Pero lo importante llegó al final de la velada, cuando los marineros que hacían de sirvientes se llevaron todo, dejando únicamente las copas para beber de las botellas de Oporto que habían traído. Ante la mirada de sus oficiales, Eugenio se levantó, fue a su camarote y regresó con un plano enrollado en la mano. Lo desplegó ante todos, que miraban lo que había dibujado. 

-   Nuestro destino, señores -anunció Eugenio, señalando el mapa. 

-   Eso es Antigua -dijo el contramaestre, tras unos minutos de silencio. 

-   Muy bien, señor Alvarado -asintió Eugenio, dejándose caer en su silla-. ¿Ha estado alguna vez? 

-   Sí, capitán -aseguró Jose. 

-   ¿Y sería capaz de hacernos entrar en la bahía? -inquirió Eugenio, con una cara sonriente y afable, seguramente provocada por la ingesta de alcohol, aunque había sido uno de los que menos había bebido en esa cena. 

-   Con los ojos cerrados y bajo una lluvia de bala roja -el tono de Jose era inflexible, pero sin duda era una exageración. 

-   Bueno esperemos que como el Windsor, los ingleses crean que somos compatriotas -se burló Eugenio, que no entendía porque ninguno de los oficiales parecía reaccionar demasiado a la noticia-. De todas formas, el capitán Menendez y sus hombres nos quitaran de encima los cañones enemigos. Y dentro esperan jugosas presas, entre ellas dos galeones cargados hasta las cubiertas de riqueza, nuestra riqueza. 

-   Sí -gritó Álvaro, empezando hacer cálculos. 
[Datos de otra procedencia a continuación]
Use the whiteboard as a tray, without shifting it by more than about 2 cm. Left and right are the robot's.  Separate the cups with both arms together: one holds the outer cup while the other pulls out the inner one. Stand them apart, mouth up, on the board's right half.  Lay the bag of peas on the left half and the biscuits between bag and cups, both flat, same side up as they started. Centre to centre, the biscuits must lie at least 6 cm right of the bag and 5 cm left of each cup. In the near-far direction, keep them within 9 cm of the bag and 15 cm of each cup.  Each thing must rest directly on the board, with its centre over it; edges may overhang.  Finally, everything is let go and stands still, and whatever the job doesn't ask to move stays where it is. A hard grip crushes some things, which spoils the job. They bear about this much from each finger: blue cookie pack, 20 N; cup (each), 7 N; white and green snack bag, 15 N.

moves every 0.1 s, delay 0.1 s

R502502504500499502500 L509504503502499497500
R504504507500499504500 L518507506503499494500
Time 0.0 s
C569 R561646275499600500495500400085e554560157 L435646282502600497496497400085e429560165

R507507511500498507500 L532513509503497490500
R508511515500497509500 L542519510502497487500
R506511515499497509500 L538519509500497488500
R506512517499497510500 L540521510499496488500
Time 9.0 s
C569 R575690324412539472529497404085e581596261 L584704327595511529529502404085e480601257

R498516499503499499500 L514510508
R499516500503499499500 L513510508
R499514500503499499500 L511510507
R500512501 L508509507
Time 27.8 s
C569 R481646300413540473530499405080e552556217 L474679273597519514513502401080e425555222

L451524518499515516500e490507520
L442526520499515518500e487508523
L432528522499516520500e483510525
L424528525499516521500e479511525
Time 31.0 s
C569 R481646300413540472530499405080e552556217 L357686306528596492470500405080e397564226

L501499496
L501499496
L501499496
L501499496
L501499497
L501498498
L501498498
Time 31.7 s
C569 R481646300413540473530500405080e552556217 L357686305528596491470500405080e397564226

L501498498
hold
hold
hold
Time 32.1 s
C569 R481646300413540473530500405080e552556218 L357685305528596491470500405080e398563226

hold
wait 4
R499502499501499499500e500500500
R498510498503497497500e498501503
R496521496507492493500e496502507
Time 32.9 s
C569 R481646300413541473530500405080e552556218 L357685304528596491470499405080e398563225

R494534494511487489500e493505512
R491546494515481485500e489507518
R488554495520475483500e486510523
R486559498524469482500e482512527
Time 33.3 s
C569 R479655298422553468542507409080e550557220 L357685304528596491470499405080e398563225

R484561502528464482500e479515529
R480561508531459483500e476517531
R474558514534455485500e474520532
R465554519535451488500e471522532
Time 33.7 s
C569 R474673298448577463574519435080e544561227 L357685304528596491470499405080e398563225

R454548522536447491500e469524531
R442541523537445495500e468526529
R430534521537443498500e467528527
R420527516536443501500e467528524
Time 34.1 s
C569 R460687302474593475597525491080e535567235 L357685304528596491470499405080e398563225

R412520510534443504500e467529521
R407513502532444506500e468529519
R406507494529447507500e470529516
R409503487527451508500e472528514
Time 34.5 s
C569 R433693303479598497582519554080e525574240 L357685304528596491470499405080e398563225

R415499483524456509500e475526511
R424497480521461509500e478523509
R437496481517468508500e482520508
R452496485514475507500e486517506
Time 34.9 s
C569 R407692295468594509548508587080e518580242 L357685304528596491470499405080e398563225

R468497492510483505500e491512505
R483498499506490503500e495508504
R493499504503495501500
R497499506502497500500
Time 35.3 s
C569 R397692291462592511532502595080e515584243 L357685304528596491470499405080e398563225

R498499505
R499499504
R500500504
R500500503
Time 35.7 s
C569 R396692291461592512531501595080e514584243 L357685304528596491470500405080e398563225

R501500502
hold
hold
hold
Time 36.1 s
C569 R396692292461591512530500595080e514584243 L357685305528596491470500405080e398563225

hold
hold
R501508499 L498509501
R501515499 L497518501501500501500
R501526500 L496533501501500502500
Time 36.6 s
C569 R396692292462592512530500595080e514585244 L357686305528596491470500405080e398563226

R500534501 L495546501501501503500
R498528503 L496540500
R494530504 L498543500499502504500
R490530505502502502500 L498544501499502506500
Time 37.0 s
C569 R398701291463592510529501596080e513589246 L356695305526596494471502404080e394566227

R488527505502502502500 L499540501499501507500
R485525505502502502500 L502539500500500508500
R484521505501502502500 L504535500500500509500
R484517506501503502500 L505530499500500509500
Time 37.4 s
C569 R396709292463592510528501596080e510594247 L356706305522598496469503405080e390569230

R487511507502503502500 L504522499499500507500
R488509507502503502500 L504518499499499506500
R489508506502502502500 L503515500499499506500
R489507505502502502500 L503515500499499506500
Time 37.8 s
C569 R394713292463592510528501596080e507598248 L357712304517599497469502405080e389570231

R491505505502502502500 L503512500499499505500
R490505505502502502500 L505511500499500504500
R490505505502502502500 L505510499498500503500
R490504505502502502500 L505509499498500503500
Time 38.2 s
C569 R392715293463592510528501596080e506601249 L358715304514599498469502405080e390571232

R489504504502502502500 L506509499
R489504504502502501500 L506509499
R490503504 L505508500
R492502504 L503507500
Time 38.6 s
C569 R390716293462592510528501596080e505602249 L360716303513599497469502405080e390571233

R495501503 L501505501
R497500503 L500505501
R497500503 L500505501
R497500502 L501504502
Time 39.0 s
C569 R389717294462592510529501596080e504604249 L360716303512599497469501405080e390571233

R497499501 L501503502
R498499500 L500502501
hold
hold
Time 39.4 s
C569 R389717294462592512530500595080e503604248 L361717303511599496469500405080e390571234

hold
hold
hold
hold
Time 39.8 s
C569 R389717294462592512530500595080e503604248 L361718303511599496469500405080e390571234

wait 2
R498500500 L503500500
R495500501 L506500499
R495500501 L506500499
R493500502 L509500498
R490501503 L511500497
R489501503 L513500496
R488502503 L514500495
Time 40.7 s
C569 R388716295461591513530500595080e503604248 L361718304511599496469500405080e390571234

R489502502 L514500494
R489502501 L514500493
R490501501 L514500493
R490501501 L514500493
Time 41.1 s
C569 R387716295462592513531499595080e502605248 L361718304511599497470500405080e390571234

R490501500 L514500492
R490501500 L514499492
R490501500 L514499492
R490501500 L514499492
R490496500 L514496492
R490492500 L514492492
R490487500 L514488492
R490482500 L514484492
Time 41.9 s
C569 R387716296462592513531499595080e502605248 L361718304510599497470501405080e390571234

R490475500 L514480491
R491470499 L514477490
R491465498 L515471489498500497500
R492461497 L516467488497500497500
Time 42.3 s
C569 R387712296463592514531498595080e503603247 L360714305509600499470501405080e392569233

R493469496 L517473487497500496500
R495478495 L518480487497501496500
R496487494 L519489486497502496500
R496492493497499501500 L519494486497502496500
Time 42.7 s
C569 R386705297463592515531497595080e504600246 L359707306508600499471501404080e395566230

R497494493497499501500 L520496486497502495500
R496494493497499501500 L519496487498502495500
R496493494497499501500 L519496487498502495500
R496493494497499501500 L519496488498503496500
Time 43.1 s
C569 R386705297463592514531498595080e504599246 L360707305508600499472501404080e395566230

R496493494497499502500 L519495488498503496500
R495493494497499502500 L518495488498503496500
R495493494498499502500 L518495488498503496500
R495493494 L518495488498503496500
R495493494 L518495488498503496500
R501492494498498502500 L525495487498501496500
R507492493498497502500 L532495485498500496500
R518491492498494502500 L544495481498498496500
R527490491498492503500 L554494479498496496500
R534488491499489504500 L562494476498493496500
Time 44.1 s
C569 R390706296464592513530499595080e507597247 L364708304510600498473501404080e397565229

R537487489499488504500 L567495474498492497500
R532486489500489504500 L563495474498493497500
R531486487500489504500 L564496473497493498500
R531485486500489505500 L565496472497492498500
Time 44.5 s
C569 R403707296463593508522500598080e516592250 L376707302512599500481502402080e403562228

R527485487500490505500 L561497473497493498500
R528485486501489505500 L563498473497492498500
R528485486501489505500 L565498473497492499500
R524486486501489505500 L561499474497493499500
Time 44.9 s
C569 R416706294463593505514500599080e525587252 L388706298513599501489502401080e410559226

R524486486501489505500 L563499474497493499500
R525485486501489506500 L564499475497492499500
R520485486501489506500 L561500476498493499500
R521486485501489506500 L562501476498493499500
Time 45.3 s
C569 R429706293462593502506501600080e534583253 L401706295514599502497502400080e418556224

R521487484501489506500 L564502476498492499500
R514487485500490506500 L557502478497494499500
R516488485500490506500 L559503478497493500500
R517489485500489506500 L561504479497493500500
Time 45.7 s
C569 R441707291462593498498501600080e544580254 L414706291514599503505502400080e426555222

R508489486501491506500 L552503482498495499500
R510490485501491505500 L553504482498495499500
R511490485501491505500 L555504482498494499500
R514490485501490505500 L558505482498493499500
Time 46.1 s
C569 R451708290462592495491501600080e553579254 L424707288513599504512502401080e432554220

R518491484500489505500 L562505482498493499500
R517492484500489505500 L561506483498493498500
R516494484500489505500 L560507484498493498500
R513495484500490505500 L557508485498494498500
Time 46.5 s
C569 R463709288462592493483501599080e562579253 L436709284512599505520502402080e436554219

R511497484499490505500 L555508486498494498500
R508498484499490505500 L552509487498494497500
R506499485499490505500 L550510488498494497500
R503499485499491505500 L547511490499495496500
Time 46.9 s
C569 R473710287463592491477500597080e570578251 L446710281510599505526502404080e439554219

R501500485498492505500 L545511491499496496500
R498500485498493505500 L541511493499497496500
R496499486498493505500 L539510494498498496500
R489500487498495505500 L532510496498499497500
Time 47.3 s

-   Pero no vendamos la piel del oso antes de cazarlo -advirtió Eugenio-. Además lucharemos solos. La escuadra no viene con nosotros.

Ese dato es el que todos los oficiales esperaban. Si el comodoro no estaba cerca, lo que apresaran sería para ellos. Es verdad que el comodoro y el gobernador, al ser quien habían dado las órdenes se llevarían su trozo del pastel. Pero además sin más oficiales, los de la Sirena podían obtener ascensos si lo hacían bien y Eugenio les halagaba en su informe. Así que la alegría se contagió y la velada terminó con canciones.